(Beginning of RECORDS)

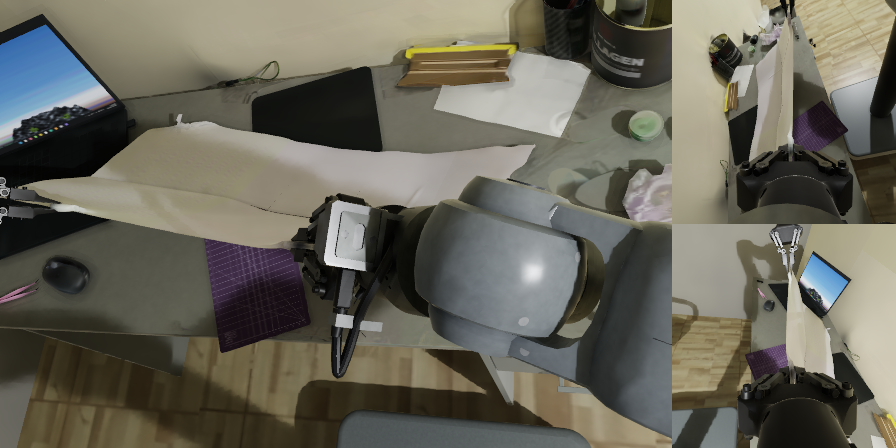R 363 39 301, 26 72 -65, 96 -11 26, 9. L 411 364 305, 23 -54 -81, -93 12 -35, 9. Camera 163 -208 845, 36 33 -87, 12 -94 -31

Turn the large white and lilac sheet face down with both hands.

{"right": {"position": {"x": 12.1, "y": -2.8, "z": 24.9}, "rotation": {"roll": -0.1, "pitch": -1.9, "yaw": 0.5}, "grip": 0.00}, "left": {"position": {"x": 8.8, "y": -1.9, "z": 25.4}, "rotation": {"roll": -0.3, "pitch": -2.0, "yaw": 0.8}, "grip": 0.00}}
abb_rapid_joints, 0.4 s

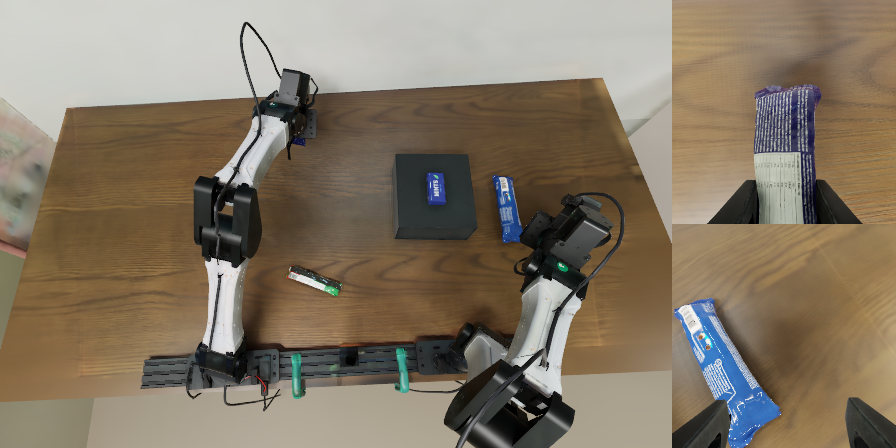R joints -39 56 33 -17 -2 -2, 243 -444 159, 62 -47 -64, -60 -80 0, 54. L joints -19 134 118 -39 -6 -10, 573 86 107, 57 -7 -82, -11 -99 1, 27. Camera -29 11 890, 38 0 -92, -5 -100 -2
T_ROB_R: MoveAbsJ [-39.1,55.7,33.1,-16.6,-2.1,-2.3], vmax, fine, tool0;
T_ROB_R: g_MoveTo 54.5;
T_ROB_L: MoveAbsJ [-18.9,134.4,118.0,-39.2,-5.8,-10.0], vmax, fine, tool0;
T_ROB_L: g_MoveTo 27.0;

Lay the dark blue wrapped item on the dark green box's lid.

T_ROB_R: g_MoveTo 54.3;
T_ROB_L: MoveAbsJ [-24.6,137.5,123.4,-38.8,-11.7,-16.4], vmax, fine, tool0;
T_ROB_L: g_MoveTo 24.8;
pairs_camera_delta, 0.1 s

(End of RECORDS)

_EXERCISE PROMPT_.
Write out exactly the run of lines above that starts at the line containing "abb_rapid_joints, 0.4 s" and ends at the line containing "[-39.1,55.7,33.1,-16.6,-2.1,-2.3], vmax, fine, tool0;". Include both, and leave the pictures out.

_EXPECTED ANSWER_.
abb_rapid_joints, 0.4 s

R joints -39 56 33 -17 -2 -2, 243 -444 159, 62 -47 -64, -60 -80 0, 54. L joints -19 134 118 -39 -6 -10, 573 86 107, 57 -7 -82, -11 -99 1, 27. Camera -29 11 890, 38 0 -92, -5 -100 -2
T_ROB_R: MoveAbsJ [-39.1,55.7,33.1,-16.6,-2.1,-2.3], vmax, fine, tool0;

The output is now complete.